Pela primeira vez, o Curso Nacional de Formação Inicial de Juízes incluiu, este ano, como um dos temas, o tratamento e a gestão de documentos com importância histórica e para a preservação da memória da Justiça do Trabalho. A disciplina foi ministrada no dia 09 de dezembro último para 60 alunos pela juíza Maria Cristina Diniz Caixeta, do TRT-MG, magistrada que representa a Justiça do Trabalho no Programa Nacional de Preservação Documental do CNJ. O curso, promovido pela Escola Nacional de Formação e Aperfeiçoamento de Magistrados do Trabalho (Enamat), é realizado em Brasília. O tópico já fazia parte do treinamento fornecido pelo TRT-MG, aos novos juízes trabalhistas do estado.

A inclusão da temática no curso busca sensibilizar e conscientizar os novos magistrados sobre a importância histórica da preservação. A partir de uma prática inicialmente adotada pelo TRT-MG e atualmente também implementada pelo TST; em todas as varas, os juízes e servidores têm o papel de selecionar os processos que, por seu conteúdo jurídico (ou legal), social e/ou econômico, possam vir a fazer parte do acervo histórico. Tal seleção é realizada com colocação, nos autos, de um selo específico para esse fim.

A formação sobre preservação histórica responde a um pleito do Comitê Gestor do Programa Nacional de Resgate da Memória da Justiça do Trabalho (CGMNac-JT). A juíza Maria Cristina Diniz Caixeta, que integra o CGMNac-JT (coletivo), comentou que, no tópico do curso por ela ministrado, aproveitou para dar realce aos marcos legais envolvidos. Além disso, foi uma oportunidade para que os novos magistrados pudessem se informar sobre o programa e sobre a metodologia de ação que devem adotar para a implementação dessa política. Conforme explicou, a preservação também atende à Lei de Acesso à Informação, onde está determinado que esse tipo de material com importância histórica seja de domínio público.

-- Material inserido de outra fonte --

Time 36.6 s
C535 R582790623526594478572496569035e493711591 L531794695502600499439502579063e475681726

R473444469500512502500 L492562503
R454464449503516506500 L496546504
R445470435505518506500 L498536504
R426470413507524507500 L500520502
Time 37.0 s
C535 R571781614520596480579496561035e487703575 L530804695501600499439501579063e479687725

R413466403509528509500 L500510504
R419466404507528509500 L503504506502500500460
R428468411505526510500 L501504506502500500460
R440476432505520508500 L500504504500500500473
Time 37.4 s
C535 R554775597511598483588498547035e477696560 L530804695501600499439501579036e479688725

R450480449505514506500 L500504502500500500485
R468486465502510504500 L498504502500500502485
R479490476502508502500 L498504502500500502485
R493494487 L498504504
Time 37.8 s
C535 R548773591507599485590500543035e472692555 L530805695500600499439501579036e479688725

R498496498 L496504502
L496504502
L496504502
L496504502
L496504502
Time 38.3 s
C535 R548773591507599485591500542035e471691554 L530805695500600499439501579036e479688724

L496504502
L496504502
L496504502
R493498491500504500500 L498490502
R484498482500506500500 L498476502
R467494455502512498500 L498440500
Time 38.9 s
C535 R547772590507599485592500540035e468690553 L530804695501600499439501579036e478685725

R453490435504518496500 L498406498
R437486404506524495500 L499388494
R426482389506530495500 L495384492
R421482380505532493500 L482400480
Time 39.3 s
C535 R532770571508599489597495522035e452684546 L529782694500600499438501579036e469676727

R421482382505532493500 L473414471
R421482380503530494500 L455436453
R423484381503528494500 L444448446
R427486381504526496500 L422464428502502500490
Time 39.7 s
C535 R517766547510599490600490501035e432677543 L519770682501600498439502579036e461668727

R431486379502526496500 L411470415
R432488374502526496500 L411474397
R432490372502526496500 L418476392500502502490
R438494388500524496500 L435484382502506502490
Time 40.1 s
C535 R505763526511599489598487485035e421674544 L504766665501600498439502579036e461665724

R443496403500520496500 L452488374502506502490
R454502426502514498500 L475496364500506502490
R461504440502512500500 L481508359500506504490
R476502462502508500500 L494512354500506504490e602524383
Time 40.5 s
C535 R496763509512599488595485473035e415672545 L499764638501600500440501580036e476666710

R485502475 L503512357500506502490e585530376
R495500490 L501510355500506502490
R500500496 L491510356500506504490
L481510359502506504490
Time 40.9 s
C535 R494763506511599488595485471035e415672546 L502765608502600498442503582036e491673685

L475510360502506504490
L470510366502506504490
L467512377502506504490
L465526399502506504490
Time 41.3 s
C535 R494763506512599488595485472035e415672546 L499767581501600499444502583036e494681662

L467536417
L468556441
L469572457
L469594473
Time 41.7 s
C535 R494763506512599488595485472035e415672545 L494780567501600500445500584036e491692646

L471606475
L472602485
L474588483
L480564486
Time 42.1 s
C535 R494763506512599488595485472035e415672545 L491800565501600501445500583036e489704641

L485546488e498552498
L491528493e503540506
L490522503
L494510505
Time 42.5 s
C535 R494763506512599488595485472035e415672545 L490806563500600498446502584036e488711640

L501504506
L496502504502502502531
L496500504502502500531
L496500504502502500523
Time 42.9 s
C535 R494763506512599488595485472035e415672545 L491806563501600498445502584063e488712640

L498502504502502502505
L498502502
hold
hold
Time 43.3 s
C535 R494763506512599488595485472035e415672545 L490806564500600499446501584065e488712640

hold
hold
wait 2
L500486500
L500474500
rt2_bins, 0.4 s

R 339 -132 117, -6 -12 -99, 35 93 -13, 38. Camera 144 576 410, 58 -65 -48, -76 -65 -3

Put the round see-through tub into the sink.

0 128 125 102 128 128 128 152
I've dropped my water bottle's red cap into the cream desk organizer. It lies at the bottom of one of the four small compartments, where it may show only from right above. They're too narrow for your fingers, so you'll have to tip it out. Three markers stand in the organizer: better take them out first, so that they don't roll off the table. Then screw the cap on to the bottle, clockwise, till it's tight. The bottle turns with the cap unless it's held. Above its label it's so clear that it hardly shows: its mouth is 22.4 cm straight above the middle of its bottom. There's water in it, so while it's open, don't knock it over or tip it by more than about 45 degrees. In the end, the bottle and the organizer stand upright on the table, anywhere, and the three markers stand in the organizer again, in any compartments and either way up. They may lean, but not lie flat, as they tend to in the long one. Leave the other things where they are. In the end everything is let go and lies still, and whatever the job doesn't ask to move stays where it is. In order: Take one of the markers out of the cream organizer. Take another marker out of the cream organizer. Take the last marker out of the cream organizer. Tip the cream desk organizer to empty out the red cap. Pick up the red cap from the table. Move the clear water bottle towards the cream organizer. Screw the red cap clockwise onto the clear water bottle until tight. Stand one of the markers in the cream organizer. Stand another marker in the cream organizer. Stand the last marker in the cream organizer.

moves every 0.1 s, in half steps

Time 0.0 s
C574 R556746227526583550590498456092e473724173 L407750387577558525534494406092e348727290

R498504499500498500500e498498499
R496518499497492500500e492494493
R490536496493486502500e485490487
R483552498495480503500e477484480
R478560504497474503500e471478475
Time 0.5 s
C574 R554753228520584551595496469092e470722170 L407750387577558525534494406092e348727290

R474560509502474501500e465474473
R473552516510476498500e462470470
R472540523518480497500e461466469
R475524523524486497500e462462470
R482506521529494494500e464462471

A juíza Maria Cristina Diniz Caixeta comentou ter percebido que os futuros magistrados demonstraram sensibilidade e despertaram interesse para a importância do tema. De acordo com a magistrada, os alunos do curso nacional agora se transformam em agentes multiplicadores, que levaram essa preocupação e esse conteúdo para os estados. Diversos juízes que participaram da atividade solicitaram que lhes fosse enviado mais material sobre o assunto por email, revelou ela. (David Landau)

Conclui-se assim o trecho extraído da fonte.